A University of Wisconsin-Madison research team has found, for the first time, that a short program in "mindfulness meditation" produced lasting positive changes in both the brain and the function of the immune system. The findings suggest that meditation, long promoted as a technique to reduce anxiety and stress, might produce important biological effects that improve a person's resiliency.

Richard Davidson, Vilas Professor of psychology and psychiatry at UW-Madison, led the research team. The study, conducted at the biotechnology company Promega near Madison, will appear in an upcoming issue of the journal Psychosomatic Medicine.

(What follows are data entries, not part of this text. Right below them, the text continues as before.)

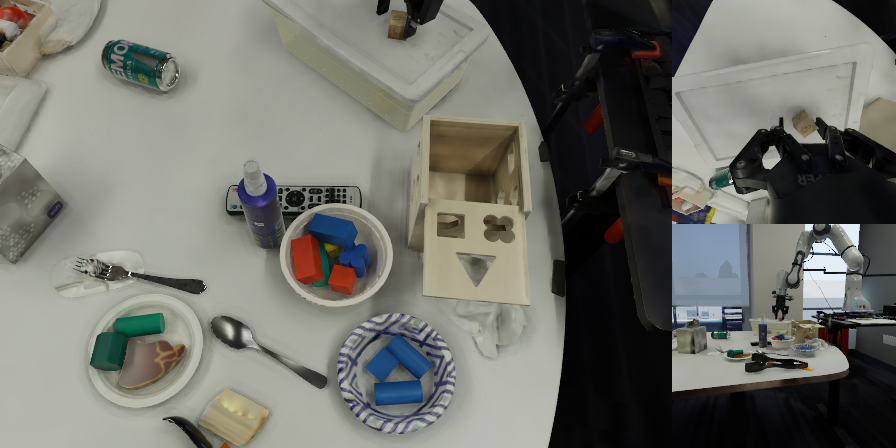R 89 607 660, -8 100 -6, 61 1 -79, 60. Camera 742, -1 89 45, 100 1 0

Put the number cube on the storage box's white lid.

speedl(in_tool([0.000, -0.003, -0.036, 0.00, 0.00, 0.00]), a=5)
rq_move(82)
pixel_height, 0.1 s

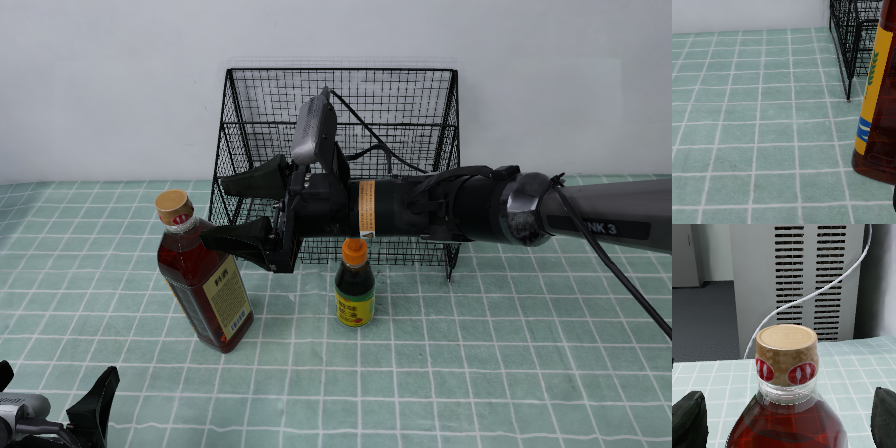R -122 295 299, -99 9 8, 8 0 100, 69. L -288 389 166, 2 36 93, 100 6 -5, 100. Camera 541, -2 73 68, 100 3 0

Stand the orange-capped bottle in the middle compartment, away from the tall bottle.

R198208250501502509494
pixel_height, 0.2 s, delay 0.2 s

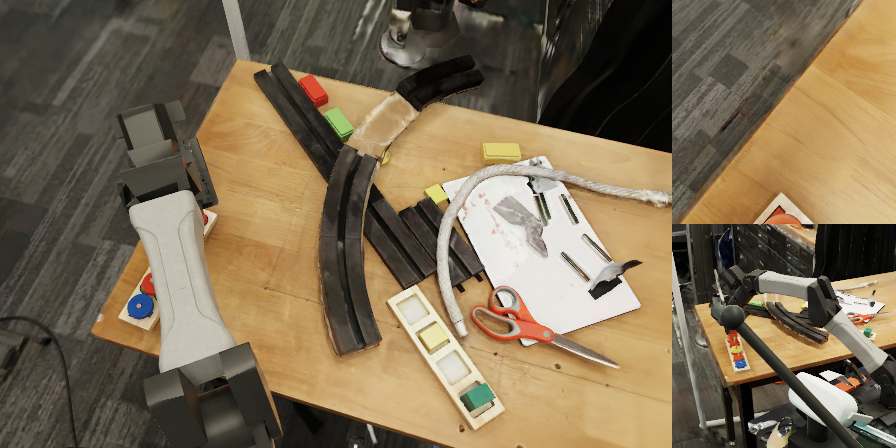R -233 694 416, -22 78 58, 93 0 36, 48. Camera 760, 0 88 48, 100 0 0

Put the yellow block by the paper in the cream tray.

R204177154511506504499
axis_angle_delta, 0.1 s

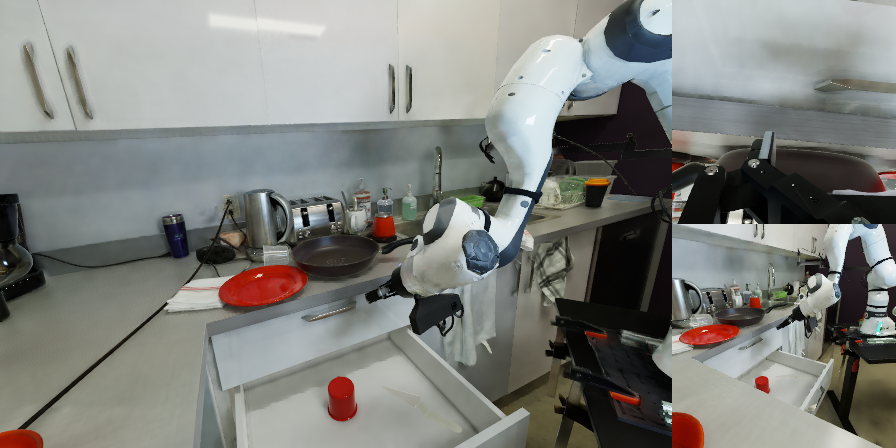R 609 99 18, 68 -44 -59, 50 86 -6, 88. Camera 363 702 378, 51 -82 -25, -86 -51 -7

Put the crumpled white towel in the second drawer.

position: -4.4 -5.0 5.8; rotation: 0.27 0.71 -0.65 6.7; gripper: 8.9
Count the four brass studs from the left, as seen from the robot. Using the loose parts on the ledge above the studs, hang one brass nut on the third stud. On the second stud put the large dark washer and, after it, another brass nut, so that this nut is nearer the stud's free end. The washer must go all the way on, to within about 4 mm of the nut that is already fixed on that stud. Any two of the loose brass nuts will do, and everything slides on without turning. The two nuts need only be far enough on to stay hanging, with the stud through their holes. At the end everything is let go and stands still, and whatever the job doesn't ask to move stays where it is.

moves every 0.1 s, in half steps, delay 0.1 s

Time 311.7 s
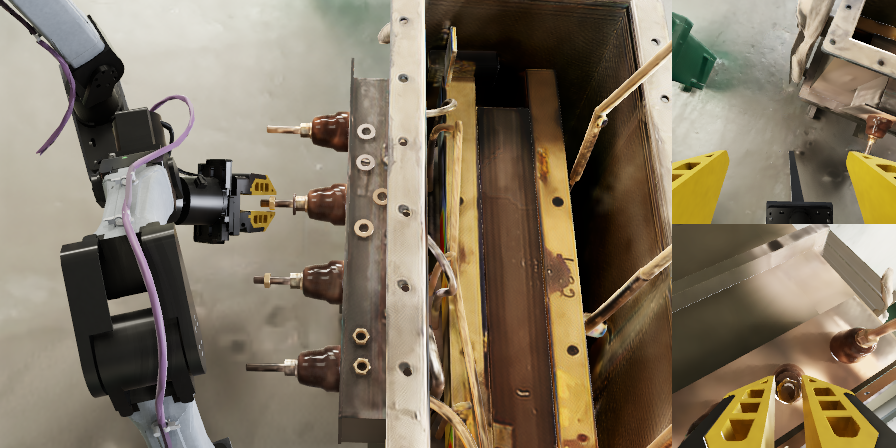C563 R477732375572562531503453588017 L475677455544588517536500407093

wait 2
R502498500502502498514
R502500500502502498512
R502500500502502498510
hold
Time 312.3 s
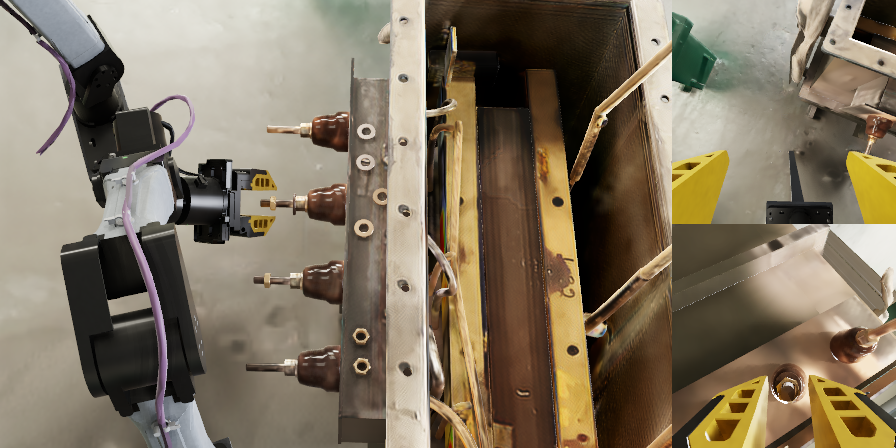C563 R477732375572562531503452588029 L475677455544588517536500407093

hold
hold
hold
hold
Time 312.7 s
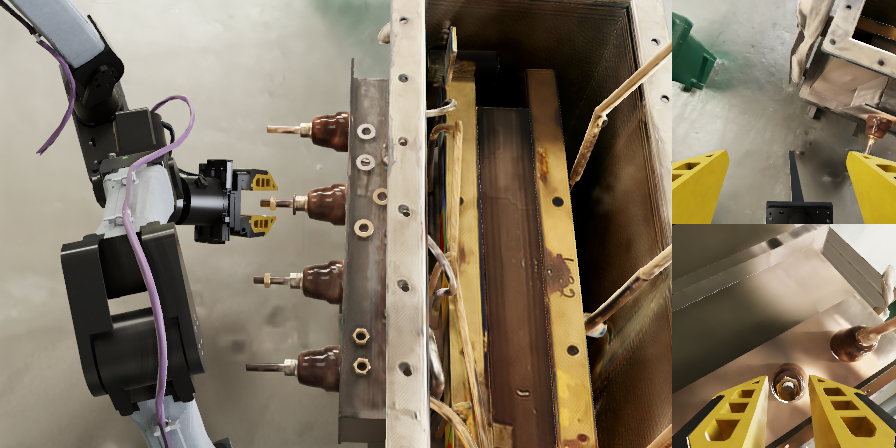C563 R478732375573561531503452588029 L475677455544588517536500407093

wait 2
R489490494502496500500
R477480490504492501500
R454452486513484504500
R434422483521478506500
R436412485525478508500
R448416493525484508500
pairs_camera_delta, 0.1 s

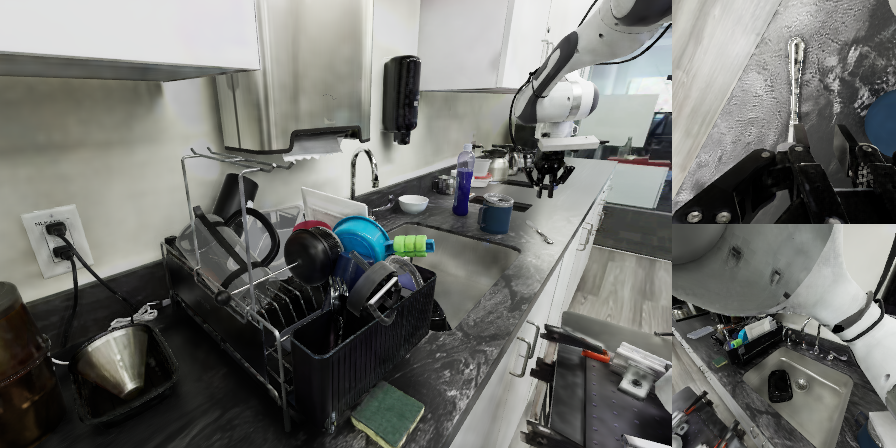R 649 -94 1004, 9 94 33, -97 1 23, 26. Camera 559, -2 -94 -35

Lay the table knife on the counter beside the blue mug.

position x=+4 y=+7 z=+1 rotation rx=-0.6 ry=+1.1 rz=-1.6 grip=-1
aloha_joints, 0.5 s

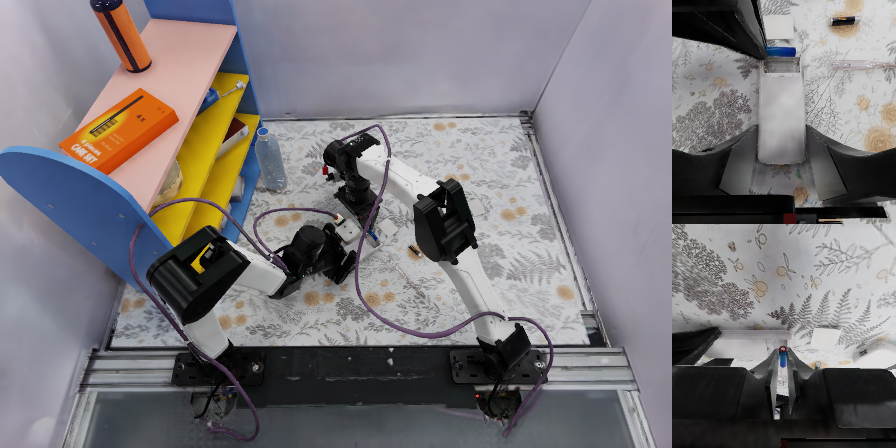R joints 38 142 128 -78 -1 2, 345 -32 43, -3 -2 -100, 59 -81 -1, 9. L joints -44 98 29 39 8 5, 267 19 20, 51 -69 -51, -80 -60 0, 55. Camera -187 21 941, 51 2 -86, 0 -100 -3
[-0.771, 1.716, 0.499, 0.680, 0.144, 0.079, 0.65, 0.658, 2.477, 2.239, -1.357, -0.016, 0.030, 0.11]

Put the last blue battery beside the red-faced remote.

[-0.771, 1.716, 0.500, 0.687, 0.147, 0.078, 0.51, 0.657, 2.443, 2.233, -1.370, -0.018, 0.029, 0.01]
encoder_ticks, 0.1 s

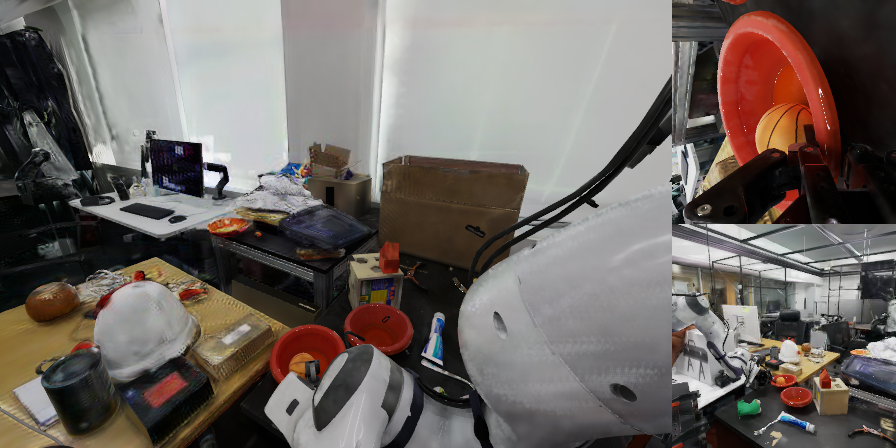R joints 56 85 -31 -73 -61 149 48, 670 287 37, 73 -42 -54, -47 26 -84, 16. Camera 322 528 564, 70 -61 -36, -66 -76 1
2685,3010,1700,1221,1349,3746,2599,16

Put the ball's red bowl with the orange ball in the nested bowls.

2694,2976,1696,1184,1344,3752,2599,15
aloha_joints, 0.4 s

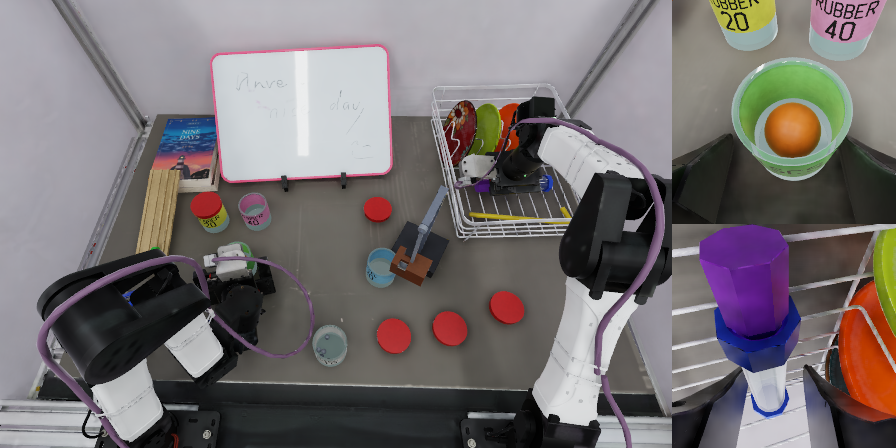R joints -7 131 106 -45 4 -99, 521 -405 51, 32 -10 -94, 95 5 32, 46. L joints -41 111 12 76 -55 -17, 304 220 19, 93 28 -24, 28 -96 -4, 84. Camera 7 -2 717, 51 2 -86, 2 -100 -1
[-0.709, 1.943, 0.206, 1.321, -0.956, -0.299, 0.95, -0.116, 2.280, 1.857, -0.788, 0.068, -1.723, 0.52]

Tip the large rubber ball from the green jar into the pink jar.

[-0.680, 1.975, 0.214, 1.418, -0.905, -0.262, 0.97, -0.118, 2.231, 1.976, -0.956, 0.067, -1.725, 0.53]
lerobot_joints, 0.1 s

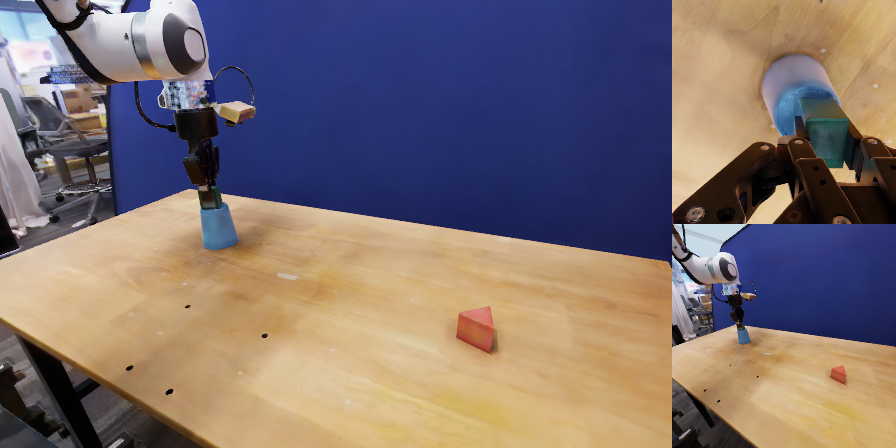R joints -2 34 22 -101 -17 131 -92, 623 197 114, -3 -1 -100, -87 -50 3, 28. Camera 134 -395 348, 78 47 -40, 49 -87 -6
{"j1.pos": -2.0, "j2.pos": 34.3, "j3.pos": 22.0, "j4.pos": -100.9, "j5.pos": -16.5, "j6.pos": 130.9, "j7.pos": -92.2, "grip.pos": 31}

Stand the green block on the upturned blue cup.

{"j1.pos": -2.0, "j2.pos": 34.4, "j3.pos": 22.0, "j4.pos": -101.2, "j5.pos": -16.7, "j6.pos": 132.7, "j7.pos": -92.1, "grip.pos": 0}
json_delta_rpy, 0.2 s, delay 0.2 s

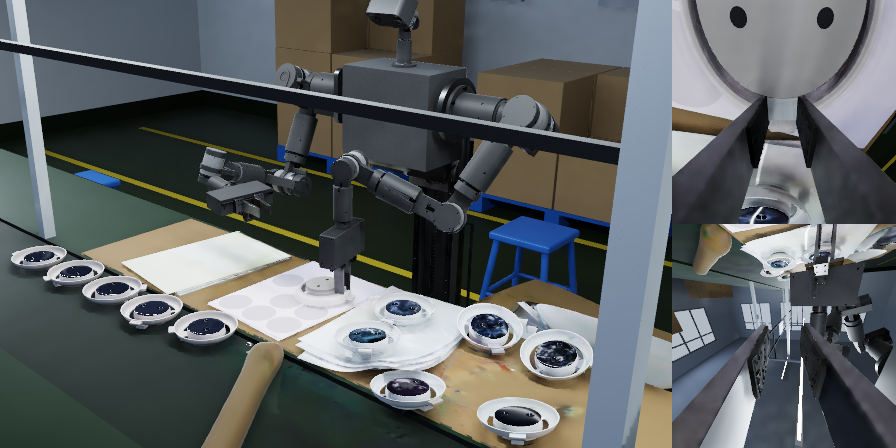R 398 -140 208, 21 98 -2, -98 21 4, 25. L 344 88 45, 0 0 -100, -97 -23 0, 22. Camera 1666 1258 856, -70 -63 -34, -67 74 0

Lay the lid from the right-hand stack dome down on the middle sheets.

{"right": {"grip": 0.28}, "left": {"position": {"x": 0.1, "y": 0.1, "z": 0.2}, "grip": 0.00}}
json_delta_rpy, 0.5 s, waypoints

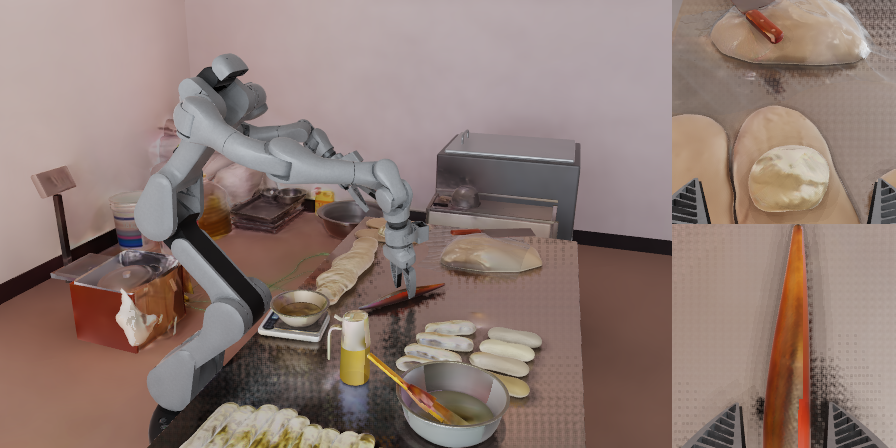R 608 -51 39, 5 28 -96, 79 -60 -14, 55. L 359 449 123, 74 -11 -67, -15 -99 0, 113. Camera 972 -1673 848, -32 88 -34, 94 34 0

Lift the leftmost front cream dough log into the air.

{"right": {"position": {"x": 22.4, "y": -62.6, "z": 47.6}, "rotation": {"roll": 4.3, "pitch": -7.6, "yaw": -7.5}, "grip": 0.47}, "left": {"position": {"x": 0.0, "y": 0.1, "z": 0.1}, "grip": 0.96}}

"Mindfulness meditation," often recommended as an antidote to the stress and pain of chronic disease, is a practice designed to focus one's attention intensely on the moment, noting thoughts and feelings as they occur but refraining from judging or acting on those thoughts and feelings. The intent is to deepen awareness of the present, develop skills of focused attention and cultivate positive emotions such as compassion.

In the UW study, participants were randomly assigned to one of two groups. The experimental group, with 25 subjects, received training in mindfulness meditation from one of its most noted adherents, Jon Kabat-Zinn, a popular author of books on stress reduction who developed the mindfulness-based stress reduction program at the University of Massachusetts Medical Centre. This group attended a weekly class and one seven-hour retreat during the study; they also were assigned home practice for an hour a day, six days a week. The 16 members of the control group did not receive meditation training until after the study was completed.

For each group, in addition to asking the participants to assess how they felt, the research team measured electrical activity in the frontal part of the brain, an area specialised for certain kinds of emotion. Earlier research has shown that, in people who are generally positive and optimistic and during times of positive emotion, the left side of this frontal area becomes more active than the right side does.

The findings confirmed the researchers' hypothesis: The meditation group showed an increase of activation in the left part of the frontal region. This suggests that the meditation itself produced more activity in this region of the brain. This activity is associated with lower anxiety and a more positive emotional state.

The research team also tested whether the meditation group had better immune function than the control group did. All the study participants received a flu vaccine at the end of the eight-week meditation group. Then, at four and eight weeks after vaccine administration, both groups had blood tests to measure the level of antibodies they had produced against the flu vaccine. While both groups had developed increased antibodies – as expected – the meditation group had a significantly larger increase than the controls, at both periods.

"Although our study is preliminary and more research clearly is warranted," Davidson said, "we are very encouraged by these results. The Promega employees who took part have given us a wonderful opportunity to demonstrate a real biological impact of this ancient practice."

Davidson, who is integrally involved with the HealthEmotions Research Institute at UW, plans further research on the impact of meditation. He is currently studying a group of people who have been using meditation for more than 30 years. His research team is also planning to study the impact of mindfulness meditation on patients with particular illnesses.